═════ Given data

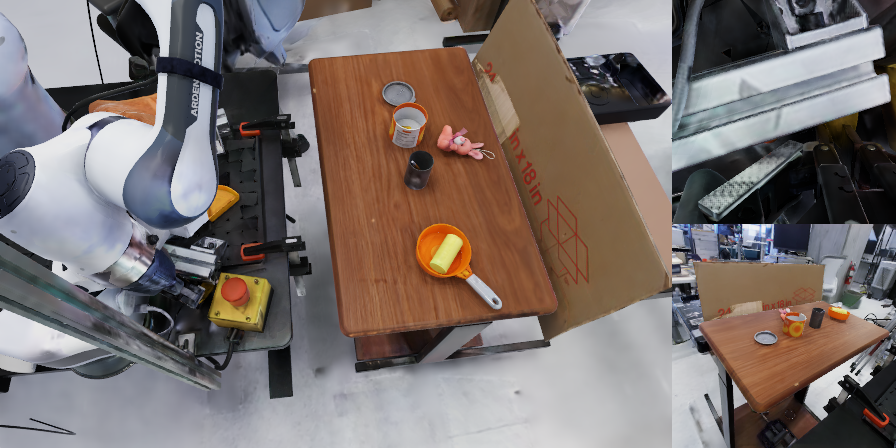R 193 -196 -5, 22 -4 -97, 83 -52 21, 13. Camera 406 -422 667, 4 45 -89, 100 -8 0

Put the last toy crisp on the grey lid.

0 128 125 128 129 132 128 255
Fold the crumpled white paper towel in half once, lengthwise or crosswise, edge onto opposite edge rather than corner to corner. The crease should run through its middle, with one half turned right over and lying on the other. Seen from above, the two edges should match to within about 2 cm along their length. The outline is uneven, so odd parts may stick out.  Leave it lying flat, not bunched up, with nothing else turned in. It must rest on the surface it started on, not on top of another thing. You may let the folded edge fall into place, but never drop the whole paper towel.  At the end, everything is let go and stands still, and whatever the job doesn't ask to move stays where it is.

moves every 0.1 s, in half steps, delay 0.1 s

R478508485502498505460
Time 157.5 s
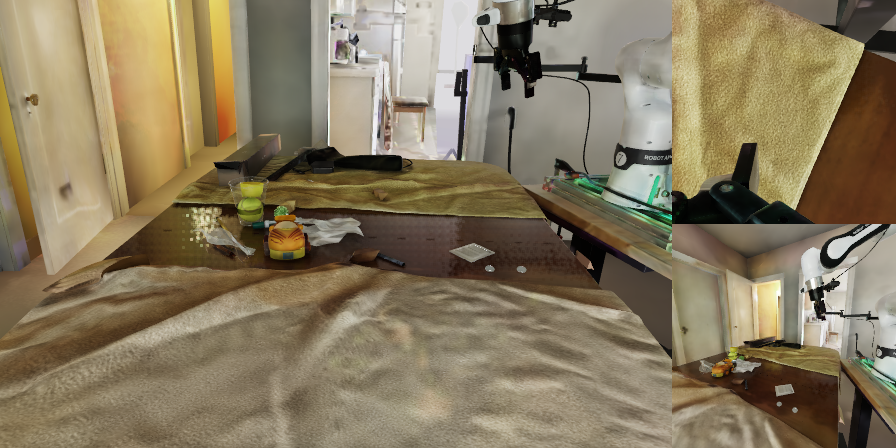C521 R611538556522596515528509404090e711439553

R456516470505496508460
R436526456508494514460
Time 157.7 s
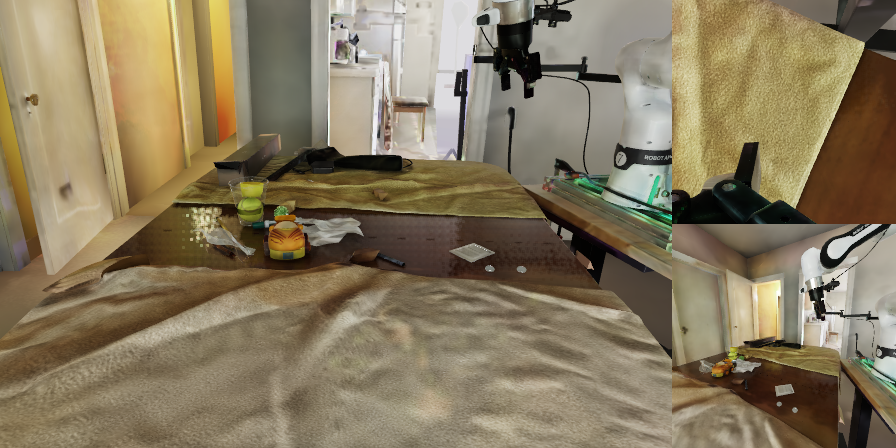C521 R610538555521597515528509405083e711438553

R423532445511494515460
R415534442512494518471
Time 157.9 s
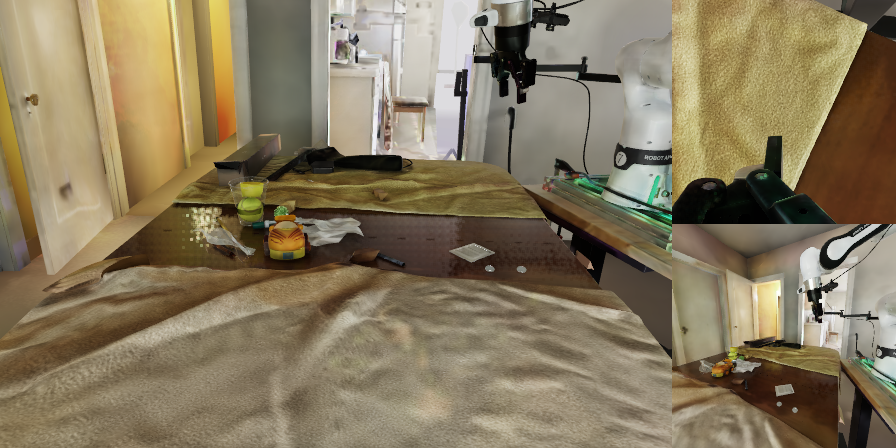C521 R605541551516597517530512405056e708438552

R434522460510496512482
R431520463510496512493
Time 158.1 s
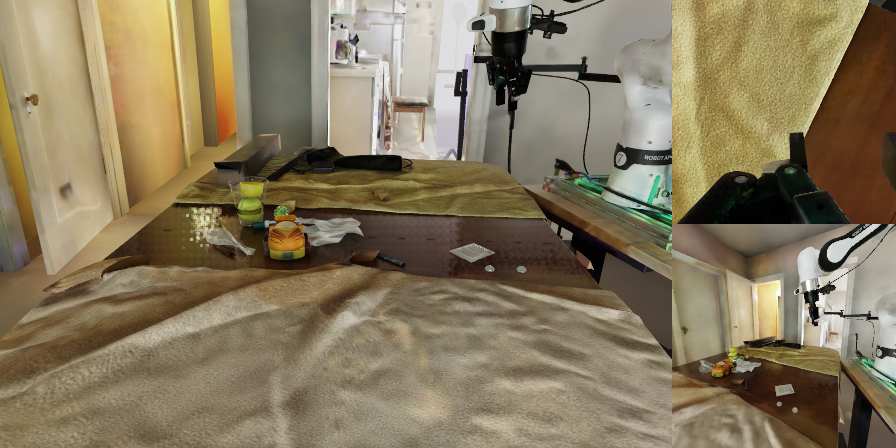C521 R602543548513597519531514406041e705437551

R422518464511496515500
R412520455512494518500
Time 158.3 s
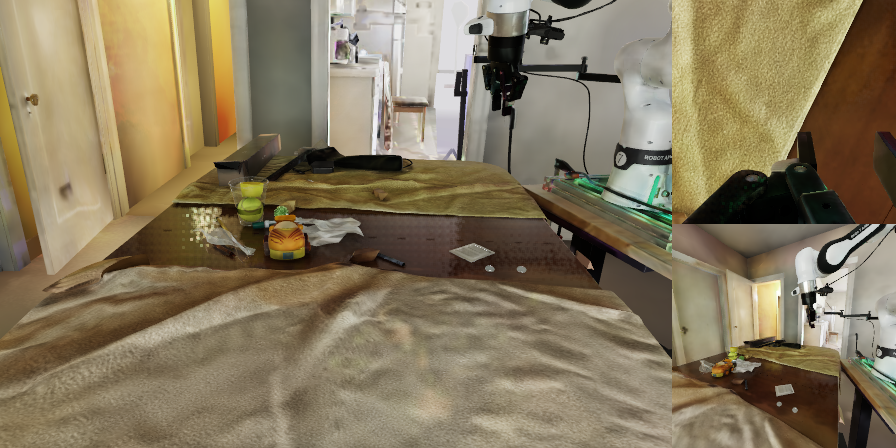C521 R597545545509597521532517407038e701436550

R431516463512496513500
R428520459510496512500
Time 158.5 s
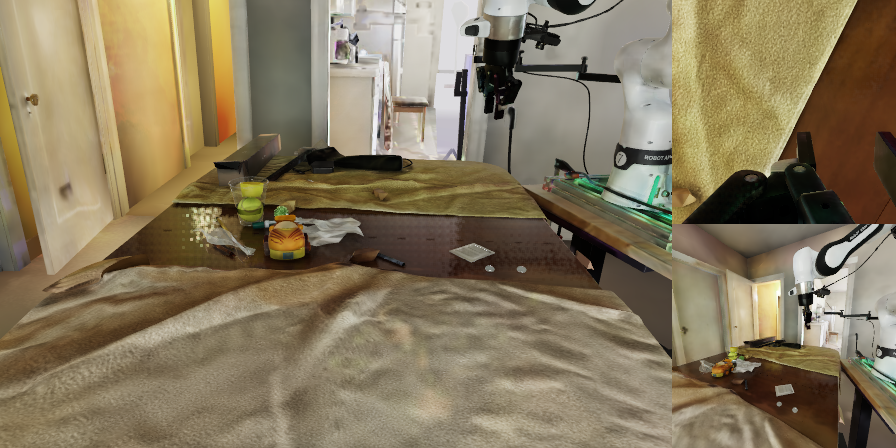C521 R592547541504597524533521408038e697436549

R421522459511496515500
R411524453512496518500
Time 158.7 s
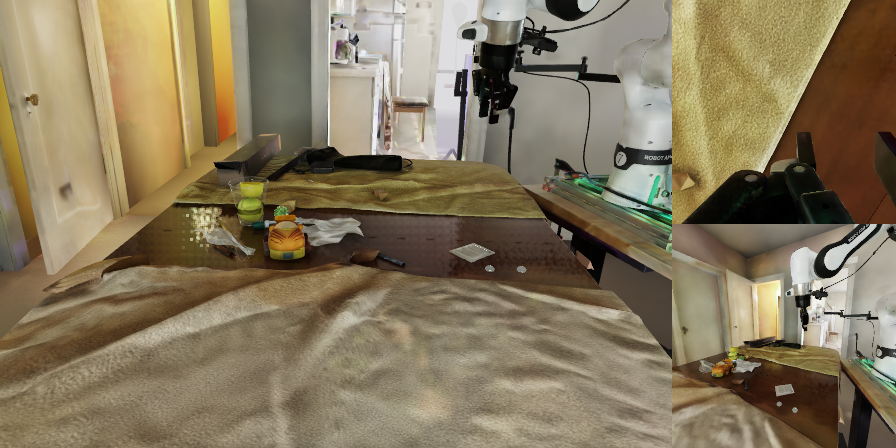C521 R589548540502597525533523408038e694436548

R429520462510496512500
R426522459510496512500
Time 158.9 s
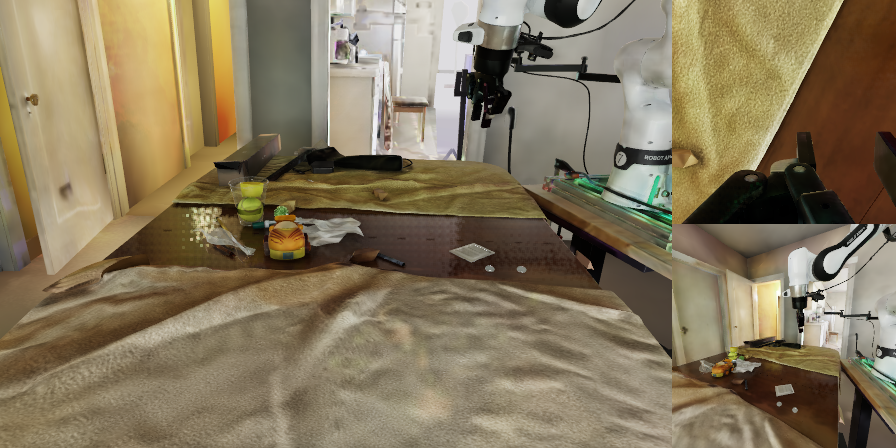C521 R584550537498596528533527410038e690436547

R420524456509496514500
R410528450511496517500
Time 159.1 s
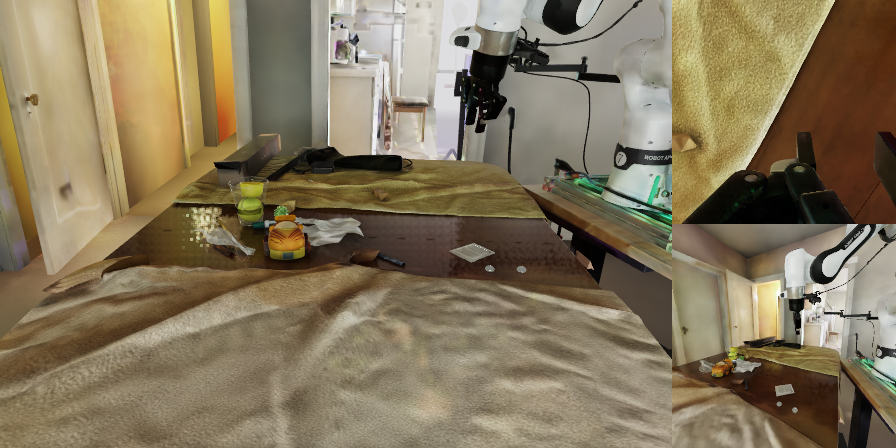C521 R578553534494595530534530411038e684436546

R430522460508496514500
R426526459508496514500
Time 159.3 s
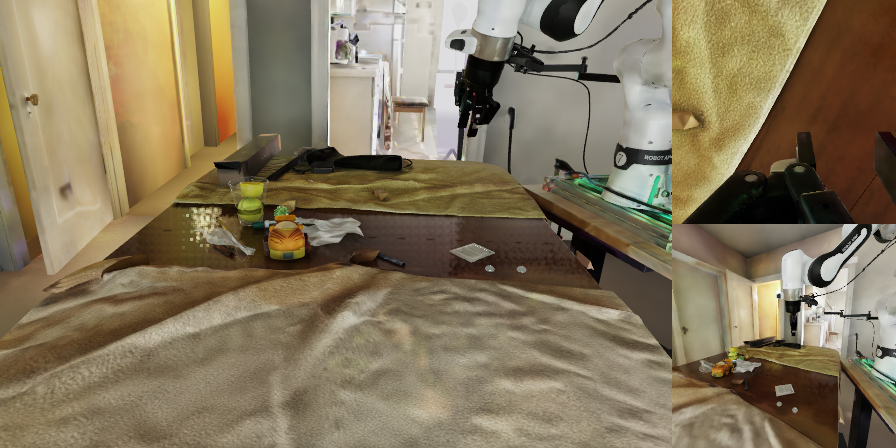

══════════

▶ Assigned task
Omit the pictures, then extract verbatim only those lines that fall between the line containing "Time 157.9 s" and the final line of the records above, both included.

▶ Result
Time 157.9 s
C521 R605541551516597517530512405056e708438552

R434522460510496512482
R431520463510496512493
Time 158.1 s
C521 R602543548513597519531514406041e705437551

R422518464511496515500
R412520455512494518500
Time 158.3 s
C521 R597545545509597521532517407038e701436550

R431516463512496513500
R428520459510496512500
Time 158.5 s
C521 R592547541504597524533521408038e697436549

R421522459511496515500
R411524453512496518500
Time 158.7 s
C521 R589548540502597525533523408038e694436548

R429520462510496512500
R426522459510496512500
Time 158.9 s
C521 R584550537498596528533527410038e690436547

R420524456509496514500
R410528450511496517500
Time 159.1 s
C521 R578553534494595530534530411038e684436546

R430522460508496514500
R426526459508496514500
Time 159.3 s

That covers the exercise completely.